An allegiance to Welsh performers and composers is a major feature of this year’s tour by the National Youth Orchestra of Wales, with two native contemporary scores on the programme performed by a Welsh soloist and conductor. It could easily become cosy and parochial, but the results were amongst the NYOW’s finest achievements in recent years. Given at Cardiff’s St David’s Hall, it followed on from concerts in Pembrokeshire and Llandudno and the NYOW now embark on a short German tour.

Rachmaninov’s Symphonic Dances, with which the concert ended, turned out to be a superb choice for a youth orchestra. Youth orchestra programmes often feature large late-Romantic scores that boost audiences but do not necessarily provide the most advantageous training opportunities for young players. Rachmaninov’s last completed work, though, originally written for the Philadelphia Orchestra, is a veritable concerto for orchestra. Its demands suit perfectly a confident well-drilled youth orchestra, requiring tight ensemble, rhythmic control and with elaborate parts and solo opportunities for all sections of the orchestra.

The NYOW’s programme took a number of bold risks that could easily have misfired under a conductor less confident and experienced than Grant Llewellyn. Born in West Wales, his roots are the same as many of the NYOW’s players, with whom he has found a natural affinity. In the Rachmaninov, he occasionally adopted very broad tempi whilst retaining an inexorable sense of line and rhythmic control. A case in point was the first movement’s second subject where he allowed his superb young wind soloists the opportunity to create spacious chamber-like textures of impressive clarity. Yet the performance was never lacking in vitality and a sense of tightly controlled ensemble was always present.

Another high-risk strategy was the bicentennial inclusion of the first-act prelude to Wagner’s Lohengrin. Oddly, the more straightforward prelude to the opera’s third act (with which the concert opened) was the least impressive part of the evening, but, in the first-act prelude, the strings managed the perilous opening with great aplomb, forming a basis for a highly disciplined and beautifully balanced performance.

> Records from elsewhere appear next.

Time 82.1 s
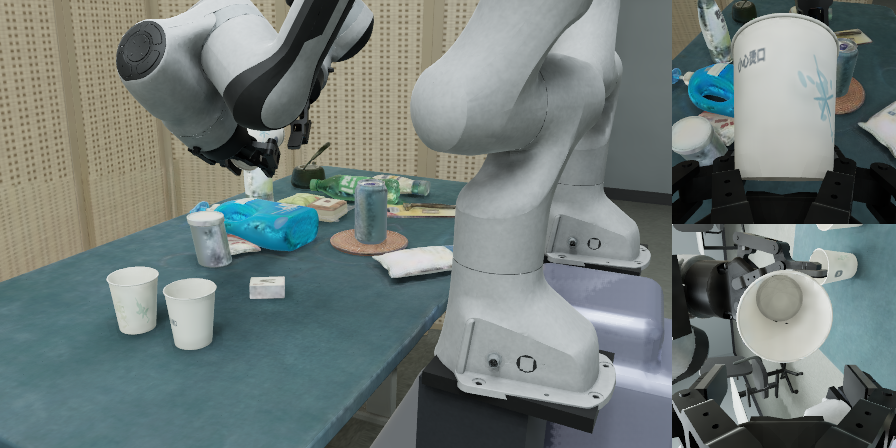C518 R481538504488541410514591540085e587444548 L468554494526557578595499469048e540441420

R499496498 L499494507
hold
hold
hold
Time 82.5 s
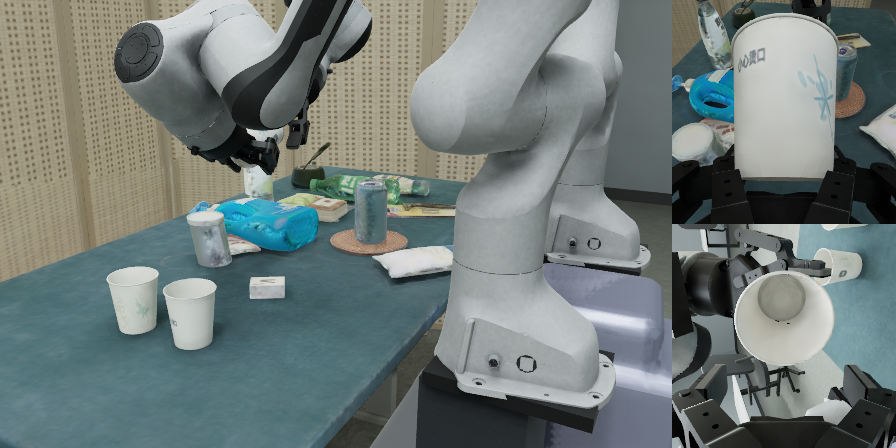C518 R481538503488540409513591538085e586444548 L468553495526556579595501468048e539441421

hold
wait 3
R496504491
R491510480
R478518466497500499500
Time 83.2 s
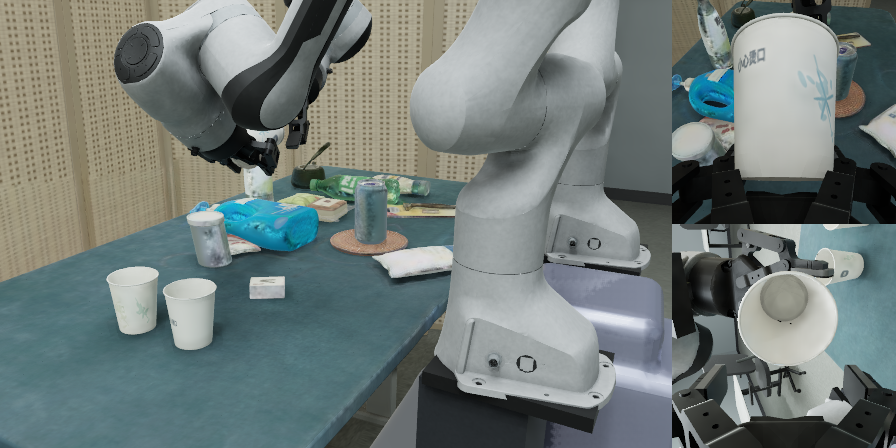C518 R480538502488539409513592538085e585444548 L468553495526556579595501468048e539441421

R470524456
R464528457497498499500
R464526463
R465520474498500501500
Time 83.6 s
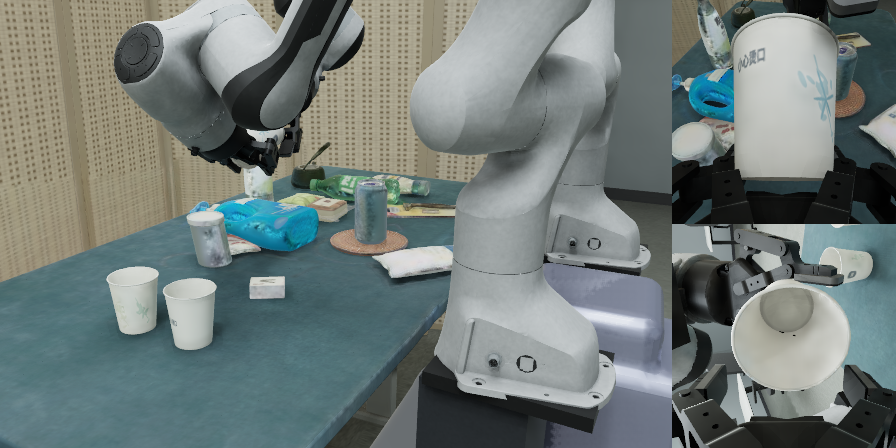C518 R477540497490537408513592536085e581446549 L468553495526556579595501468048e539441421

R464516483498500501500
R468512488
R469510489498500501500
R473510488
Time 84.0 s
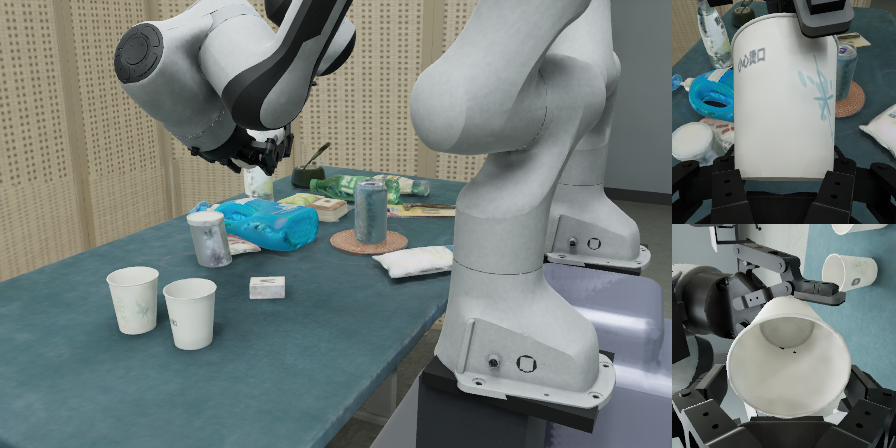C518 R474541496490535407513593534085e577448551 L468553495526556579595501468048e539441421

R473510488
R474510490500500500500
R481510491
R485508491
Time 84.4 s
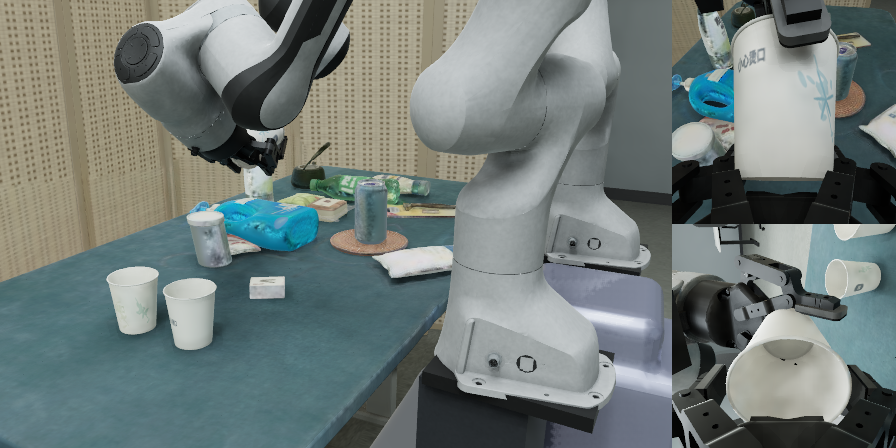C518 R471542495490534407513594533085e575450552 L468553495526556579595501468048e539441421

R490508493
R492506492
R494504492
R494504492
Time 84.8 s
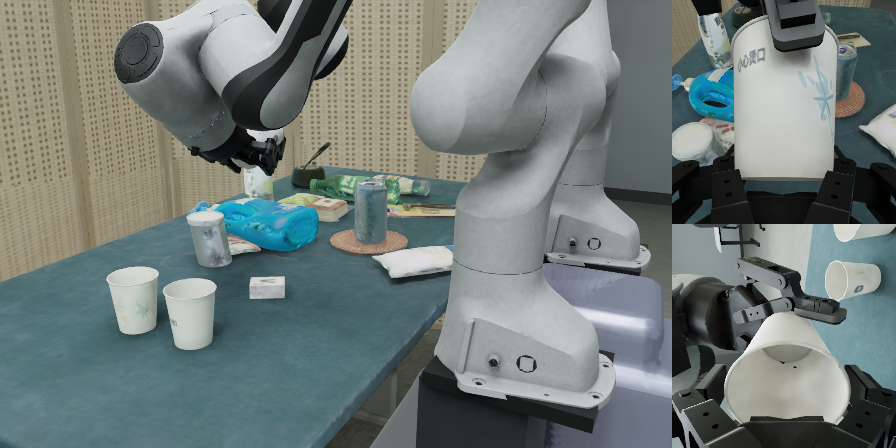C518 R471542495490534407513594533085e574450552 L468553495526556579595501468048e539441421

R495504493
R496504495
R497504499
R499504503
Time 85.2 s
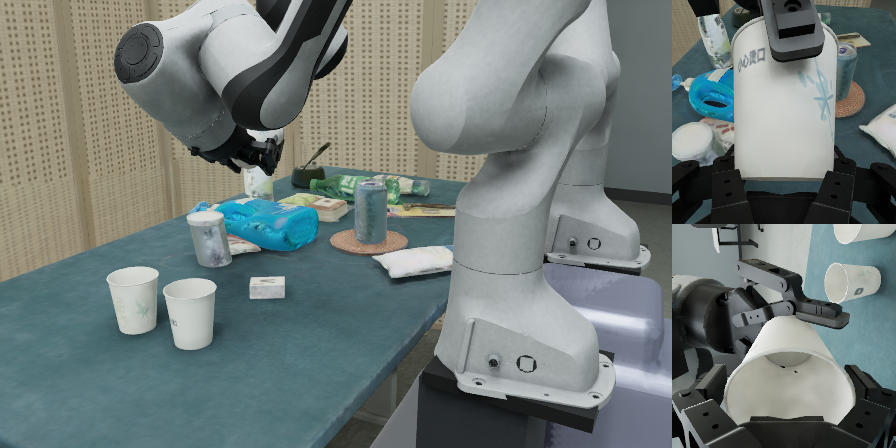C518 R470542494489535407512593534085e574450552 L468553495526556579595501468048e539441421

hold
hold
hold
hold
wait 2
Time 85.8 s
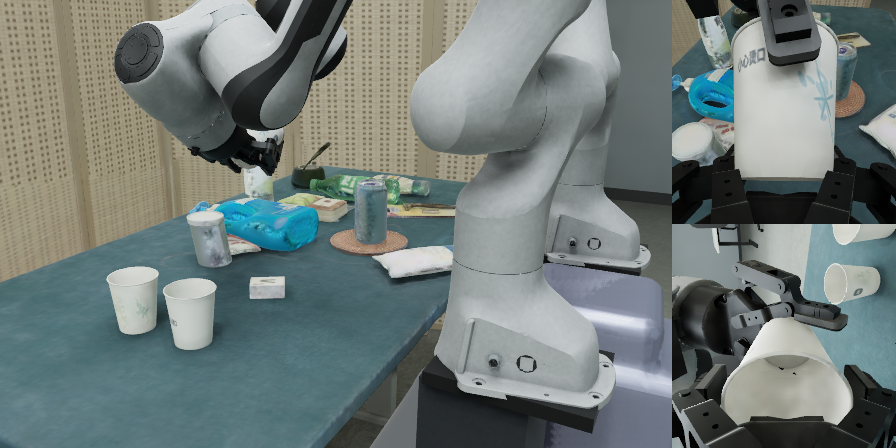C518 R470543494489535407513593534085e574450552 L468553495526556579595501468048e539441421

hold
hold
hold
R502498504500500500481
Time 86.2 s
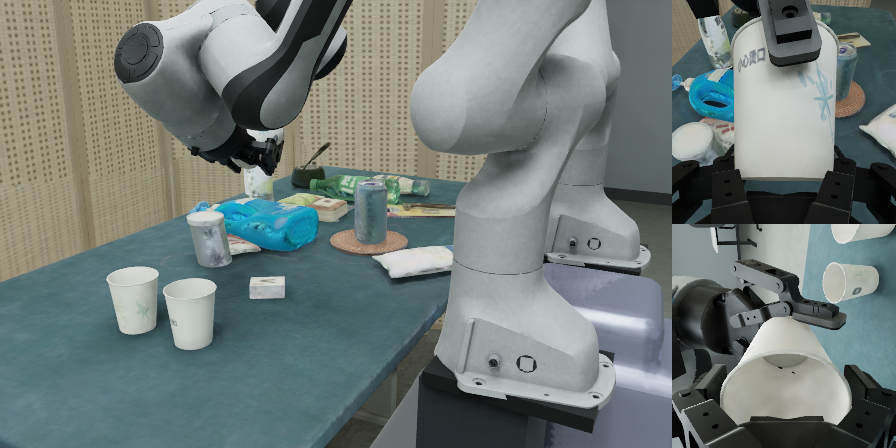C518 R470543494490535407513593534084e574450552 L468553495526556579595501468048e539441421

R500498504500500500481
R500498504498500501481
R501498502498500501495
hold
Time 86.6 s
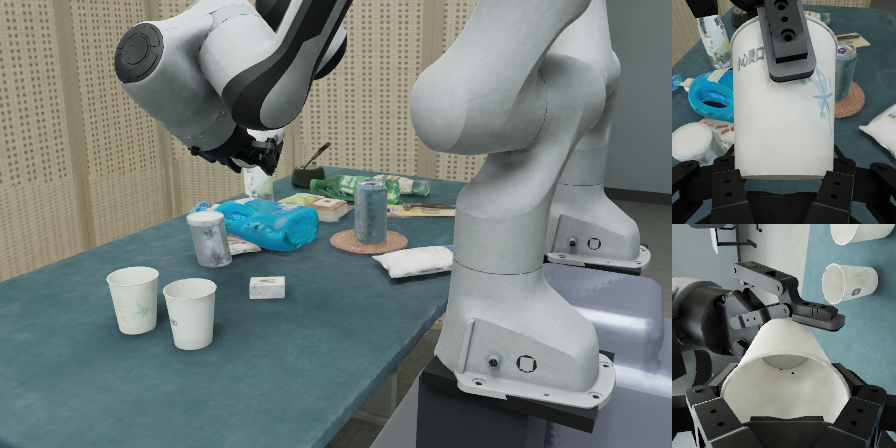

But what of the new works in the programme? A work by a young Welsh composer, not out of college, and a compositional debut by a well-known harpist, were two more bold risks in this year’s programme. Cardiff audiences have for some time been aware of a new and impressive voice on the Welsh compositional scene. 26-year-old Joseph Davies’ Yeats-inspired Byzantium was premièred by the BBC National Orchestra of Wales last November and they also featured part of it in a workshop in February 2012. The piece is not without its faults, but its virtues are those so often absent in a young composer’s work: memorable ideas, a fine ear for pacing and harmony that is genuinely heard aided by an orchestral economy which allows the music to make its point.

The other new work could not have been farther removed: Catrin Finch’s Harp Concerto is based on the Welsh poet Ellis Humphrey Evans (1887–1917), better known through his bardic name, Hedd Wyn (White Peace). Killed in action during World War I and posthumously awarded the poetry chair at the National Eisteddfod in the same year, his poetry and example have taken on an almost mythical significance in Wales over the last hundred years. Catrin Finch is one of the finest harpists of her generation, with a restlessness that has led her far beyond the usual confines of the traditional harp repertoire, and this concert marked her debut as a composer. The tradition of soloists composing concertos for themselves, so common from the Baroque through to the end of the 19th century, has now largely disappeared, so it was encouraging to see her revive it. The result was a colourful score, incorporating recorded speech, with Finch utilising both traditional and electronic harps, a battery of technology and many striking gestures, ensuring that its 20-minute duration was never dull. And it was Catrin Finch that set a seal on this most Welsh of programmes with an encore of the traditional Welsh folk song Ar lan y Môr.